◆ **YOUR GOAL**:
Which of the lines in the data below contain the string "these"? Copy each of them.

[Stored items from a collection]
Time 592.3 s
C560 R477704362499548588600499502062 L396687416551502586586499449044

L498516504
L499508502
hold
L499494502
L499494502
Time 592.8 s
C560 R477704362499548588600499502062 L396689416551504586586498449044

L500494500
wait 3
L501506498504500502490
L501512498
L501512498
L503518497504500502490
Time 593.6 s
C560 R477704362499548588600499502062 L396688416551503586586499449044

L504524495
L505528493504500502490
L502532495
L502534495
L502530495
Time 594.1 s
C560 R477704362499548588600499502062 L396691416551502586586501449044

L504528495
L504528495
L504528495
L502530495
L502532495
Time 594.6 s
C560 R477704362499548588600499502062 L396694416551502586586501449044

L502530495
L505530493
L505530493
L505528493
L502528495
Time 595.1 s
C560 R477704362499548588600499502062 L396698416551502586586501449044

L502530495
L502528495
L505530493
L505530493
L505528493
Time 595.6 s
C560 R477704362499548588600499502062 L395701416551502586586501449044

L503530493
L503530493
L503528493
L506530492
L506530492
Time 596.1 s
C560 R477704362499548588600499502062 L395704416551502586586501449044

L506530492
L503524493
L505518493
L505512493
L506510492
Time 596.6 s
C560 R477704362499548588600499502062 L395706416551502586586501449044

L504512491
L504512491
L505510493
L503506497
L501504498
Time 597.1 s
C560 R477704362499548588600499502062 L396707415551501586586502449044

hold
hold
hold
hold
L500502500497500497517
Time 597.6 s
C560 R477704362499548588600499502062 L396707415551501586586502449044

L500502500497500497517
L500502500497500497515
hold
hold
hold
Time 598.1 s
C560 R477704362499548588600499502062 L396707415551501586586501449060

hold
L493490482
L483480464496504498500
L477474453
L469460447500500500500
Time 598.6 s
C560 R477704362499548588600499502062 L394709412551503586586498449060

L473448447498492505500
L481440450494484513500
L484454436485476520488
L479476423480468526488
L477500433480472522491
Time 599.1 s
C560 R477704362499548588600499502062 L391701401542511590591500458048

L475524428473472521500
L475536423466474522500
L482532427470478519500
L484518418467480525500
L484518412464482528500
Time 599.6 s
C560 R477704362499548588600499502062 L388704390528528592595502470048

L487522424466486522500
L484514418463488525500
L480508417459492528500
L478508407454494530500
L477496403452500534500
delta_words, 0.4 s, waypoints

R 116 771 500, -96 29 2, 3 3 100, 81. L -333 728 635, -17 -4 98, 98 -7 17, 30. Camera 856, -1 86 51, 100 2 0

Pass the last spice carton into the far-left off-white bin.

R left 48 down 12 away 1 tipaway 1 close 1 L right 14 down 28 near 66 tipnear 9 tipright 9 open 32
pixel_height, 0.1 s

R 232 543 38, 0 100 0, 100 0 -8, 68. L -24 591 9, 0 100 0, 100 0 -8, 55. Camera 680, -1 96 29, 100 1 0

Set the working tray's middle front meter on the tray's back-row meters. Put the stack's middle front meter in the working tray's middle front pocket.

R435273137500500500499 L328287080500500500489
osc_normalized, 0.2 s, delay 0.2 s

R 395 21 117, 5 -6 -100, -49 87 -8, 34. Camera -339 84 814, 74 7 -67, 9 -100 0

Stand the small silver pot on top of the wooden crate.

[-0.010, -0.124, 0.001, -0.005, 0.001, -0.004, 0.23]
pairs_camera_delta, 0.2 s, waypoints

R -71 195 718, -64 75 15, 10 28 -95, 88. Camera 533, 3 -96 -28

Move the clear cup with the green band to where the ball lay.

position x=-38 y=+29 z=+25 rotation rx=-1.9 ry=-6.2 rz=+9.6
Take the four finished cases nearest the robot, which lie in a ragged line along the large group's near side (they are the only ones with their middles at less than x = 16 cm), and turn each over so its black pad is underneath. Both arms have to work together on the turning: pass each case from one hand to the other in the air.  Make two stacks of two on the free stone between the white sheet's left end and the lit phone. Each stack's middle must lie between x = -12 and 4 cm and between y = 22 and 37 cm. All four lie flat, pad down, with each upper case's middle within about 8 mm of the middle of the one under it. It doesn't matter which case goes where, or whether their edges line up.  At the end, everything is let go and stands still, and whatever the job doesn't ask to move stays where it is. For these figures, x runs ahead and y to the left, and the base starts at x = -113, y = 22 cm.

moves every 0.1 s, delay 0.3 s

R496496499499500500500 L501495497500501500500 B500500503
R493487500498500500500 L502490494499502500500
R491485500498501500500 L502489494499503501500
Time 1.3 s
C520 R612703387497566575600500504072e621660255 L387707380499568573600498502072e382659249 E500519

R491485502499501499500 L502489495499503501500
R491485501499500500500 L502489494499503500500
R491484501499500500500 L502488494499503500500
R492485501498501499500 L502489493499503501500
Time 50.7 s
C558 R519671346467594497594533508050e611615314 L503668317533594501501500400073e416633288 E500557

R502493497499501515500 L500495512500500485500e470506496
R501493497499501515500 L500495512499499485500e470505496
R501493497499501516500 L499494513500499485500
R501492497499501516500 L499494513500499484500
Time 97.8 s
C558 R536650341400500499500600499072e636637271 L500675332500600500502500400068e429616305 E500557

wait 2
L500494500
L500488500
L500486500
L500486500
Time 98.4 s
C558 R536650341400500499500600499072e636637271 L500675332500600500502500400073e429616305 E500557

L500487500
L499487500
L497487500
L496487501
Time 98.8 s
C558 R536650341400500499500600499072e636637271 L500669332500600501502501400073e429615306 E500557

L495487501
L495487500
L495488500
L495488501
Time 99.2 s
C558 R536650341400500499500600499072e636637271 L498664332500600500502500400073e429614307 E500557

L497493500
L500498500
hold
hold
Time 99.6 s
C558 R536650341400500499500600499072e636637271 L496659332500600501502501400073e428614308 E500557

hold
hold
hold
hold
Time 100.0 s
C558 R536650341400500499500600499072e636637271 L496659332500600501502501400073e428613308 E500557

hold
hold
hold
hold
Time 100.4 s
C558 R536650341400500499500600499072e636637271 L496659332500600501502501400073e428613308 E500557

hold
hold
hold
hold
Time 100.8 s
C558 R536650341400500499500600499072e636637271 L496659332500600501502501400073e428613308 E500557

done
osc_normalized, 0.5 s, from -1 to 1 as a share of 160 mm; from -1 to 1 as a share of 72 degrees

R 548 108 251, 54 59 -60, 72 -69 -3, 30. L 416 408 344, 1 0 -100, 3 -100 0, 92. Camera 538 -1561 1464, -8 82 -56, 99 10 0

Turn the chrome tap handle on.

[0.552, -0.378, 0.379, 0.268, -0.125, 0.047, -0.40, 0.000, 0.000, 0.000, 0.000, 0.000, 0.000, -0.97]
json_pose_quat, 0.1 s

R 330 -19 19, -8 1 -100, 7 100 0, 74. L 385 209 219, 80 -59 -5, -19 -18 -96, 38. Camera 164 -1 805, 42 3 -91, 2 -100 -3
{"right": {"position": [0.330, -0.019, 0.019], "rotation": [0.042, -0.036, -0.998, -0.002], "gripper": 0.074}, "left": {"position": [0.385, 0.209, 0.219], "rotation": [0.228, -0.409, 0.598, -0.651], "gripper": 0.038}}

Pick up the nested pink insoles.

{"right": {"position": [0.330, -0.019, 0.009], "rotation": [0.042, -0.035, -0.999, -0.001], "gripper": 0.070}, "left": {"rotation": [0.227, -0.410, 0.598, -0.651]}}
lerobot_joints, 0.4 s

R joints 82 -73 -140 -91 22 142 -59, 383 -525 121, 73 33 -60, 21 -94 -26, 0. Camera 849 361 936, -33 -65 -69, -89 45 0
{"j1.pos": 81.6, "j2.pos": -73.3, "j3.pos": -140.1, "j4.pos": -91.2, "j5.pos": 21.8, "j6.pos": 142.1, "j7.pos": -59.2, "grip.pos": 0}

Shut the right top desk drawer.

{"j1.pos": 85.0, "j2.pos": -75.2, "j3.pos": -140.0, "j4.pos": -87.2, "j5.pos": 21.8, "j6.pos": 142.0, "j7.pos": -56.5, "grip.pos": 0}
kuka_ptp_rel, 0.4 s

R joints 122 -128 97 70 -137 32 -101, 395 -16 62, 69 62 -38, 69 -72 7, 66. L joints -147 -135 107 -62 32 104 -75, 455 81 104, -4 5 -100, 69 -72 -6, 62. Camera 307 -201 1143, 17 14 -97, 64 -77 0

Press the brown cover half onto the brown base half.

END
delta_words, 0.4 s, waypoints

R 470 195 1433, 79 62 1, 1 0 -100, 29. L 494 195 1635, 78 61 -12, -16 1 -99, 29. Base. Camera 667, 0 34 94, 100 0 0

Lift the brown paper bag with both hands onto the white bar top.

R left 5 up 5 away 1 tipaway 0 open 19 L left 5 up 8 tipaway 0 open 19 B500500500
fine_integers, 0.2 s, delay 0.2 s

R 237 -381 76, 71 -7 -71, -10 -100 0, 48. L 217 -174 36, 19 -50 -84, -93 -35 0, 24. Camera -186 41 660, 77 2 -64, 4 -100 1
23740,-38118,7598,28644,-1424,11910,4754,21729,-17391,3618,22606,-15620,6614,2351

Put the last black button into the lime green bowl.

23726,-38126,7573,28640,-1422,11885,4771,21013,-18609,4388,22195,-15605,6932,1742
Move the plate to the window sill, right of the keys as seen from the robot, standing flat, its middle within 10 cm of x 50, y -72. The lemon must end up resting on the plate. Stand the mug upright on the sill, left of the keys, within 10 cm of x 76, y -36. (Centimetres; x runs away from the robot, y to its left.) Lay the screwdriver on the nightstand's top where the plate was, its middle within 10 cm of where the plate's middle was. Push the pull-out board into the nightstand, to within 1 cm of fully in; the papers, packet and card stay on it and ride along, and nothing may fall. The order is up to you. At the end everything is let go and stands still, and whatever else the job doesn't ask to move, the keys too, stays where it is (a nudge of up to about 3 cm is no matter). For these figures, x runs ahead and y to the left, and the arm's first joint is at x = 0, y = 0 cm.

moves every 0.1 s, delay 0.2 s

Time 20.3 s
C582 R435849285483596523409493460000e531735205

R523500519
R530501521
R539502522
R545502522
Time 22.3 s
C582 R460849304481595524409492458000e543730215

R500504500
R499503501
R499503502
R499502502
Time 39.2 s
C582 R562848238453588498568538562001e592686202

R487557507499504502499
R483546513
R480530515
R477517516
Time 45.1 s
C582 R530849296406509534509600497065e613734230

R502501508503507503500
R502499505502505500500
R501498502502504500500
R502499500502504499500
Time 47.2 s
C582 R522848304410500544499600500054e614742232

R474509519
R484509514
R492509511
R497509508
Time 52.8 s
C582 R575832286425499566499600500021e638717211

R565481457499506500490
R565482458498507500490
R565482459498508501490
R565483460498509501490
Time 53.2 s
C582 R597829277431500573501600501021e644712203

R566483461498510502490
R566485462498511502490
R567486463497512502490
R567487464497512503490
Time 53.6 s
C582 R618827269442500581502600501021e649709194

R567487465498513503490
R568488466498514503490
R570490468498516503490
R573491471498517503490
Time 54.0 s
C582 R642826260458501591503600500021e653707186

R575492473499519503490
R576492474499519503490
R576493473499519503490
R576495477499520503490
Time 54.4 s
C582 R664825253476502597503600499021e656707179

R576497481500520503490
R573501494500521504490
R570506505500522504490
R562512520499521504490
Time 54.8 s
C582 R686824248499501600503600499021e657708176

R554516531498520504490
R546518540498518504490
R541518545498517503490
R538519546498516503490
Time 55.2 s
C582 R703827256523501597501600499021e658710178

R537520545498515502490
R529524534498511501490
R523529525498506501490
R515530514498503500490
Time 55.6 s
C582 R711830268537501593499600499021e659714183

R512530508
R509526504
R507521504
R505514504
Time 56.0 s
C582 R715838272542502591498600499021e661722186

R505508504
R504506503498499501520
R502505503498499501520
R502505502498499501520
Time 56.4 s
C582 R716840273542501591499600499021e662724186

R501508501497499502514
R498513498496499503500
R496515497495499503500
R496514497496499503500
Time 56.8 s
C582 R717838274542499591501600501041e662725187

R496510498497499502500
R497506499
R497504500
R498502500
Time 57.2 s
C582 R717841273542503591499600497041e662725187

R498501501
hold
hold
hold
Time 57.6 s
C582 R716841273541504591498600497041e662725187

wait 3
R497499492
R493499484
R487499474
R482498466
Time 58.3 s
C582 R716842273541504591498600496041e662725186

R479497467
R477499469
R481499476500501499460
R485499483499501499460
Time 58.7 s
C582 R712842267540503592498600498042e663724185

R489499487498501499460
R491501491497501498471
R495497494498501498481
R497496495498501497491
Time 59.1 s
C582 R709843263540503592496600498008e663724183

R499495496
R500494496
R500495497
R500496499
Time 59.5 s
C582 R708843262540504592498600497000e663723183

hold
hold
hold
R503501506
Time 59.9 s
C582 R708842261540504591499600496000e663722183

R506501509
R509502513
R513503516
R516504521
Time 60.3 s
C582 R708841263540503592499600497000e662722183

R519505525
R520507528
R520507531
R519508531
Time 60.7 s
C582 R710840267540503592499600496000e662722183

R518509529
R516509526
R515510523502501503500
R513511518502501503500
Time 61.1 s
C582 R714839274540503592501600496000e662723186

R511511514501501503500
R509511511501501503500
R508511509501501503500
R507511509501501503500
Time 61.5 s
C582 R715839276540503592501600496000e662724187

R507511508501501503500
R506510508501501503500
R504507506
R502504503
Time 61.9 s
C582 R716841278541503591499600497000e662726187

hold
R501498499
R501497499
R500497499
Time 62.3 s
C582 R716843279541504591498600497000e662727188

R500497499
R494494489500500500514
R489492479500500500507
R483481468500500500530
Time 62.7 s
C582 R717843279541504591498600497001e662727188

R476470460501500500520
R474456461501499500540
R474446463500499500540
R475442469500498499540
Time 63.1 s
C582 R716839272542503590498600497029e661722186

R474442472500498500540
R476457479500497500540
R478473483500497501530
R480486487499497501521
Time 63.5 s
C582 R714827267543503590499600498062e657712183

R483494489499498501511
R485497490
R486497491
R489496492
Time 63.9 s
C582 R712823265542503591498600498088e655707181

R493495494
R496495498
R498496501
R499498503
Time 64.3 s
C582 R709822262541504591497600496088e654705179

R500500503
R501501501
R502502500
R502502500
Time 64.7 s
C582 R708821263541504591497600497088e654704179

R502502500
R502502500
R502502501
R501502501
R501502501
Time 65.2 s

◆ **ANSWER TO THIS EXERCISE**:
Take the four finished cases nearest the robot, which lie in a ragged line along the large group's near side (they are the only ones with their middles at less than x = 16 cm), and turn each over so its black pad is underneath. Both arms have to work together on the turning: pass each case from one hand to the other in the air.  Make two stacks of two on the free stone between the white sheet's left end and the lit phone. Each stack's middle must lie between x = -12 and 4 cm and between y = 22 and 37 cm. All four lie flat, pad down, with each upper case's middle within about 8 mm of the middle of the one under it. It doesn't matter which case goes where, or whether their edges line up.  At the end, everything is let go and stands still, and whatever the job doesn't ask to move stays where it is. For these figures, x runs ahead and y to the left, and the base starts at x = -113, y = 22 cm.
Move the plate to the window sill, right of the keys as seen from the robot, standing flat, its middle within 10 cm of x 50, y -72. The lemon must end up resting on the plate. Stand the mug upright on the sill, left of the keys, within 10 cm of x 76, y -36. (Centimetres; x runs away from the robot, y to its left.) Lay the screwdriver on the nightstand's top where the plate was, its middle within 10 cm of where the plate's middle was. Push the pull-out board into the nightstand, to within 1 cm of fully in; the papers, packet and card stay on it and ride along, and nothing may fall. The order is up to you. At the end everything is let go and stands still, and whatever else the job doesn't ask to move, the keys too, stays where it is (a nudge of up to about 3 cm is no matter). For these figures, x runs ahead and y to the left, and the arm's first joint is at x = 0, y = 0 cm.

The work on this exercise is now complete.